Let us examine this using a quartic that is already well known for its constructible solutions. That quartic is $x^4+x^3+x^2+x+1=0$. Yes the roots are all complex, but we can render complex quantities by interpreting the plane as an Argand plane. Let us first go through the algebra of setting up the resolvent cubic, for by doing so we can see how the presence of a rational resolvent cubic root renders the quartic Euclidean-soluble.

We first reduce the quartic via $x=y-1/4$. Thereby:

$y^4+(5/8)y^2+(5/8)y+(205/256)=0$

The resolvent cubic root, following Descartes, is set up as a parameter in a quadratic factorization:

$y^4+(5/8)y^2+(5/8)y+(205/256)=(y^2-2\sqrt{s}y+t_1)(y^2+2\sqrt{s}y+t_2)$, Eq 1, where

$t_1+t_2=(5/8)+4s$, Eq 2, matching quadratic terms

$t_1-t_2=5/(16\sqrt{s})$, Eq 3, matching linear terms

Solving for $t_1, t_2$ in terms of $s$ and then matching constant terms gives our resolvent cubic:

$s^3+(5/16)s^2-(45/256)s-(25/4096)=0$.

We now search for a rational root, which is made easier by putting $s=16u$ to get $u^3+5u^2-45u-25=0$ (fewer candidates to try for $u$ than directly for $s$). Thereby, $u=5$ and $s=5/16$.

Now we see how this renders the quartic equation Euclidean soluble. When we find the rational root $s=5/16$, putting that into Eqs 2 and 3 gives constructible values for $t_1, t_2$. Now the quadratic factorization in Eq 1 has constructible coefficients and may be solved for $y$, then $x=y-1/4$ follows.

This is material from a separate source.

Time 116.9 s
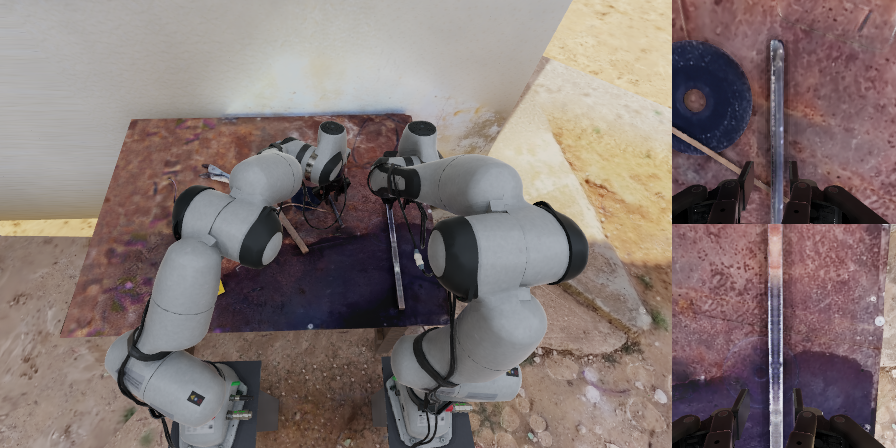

This analysis was meant solely to demonstrate how a rational root in the resolvent cubic leads to constructibility. It may not be the most efficient route to actually implement. Here, the roots for $x$, augmented by an additional root at $1+0i$ in the Argand plane, are just the vertices of a regular pentagon.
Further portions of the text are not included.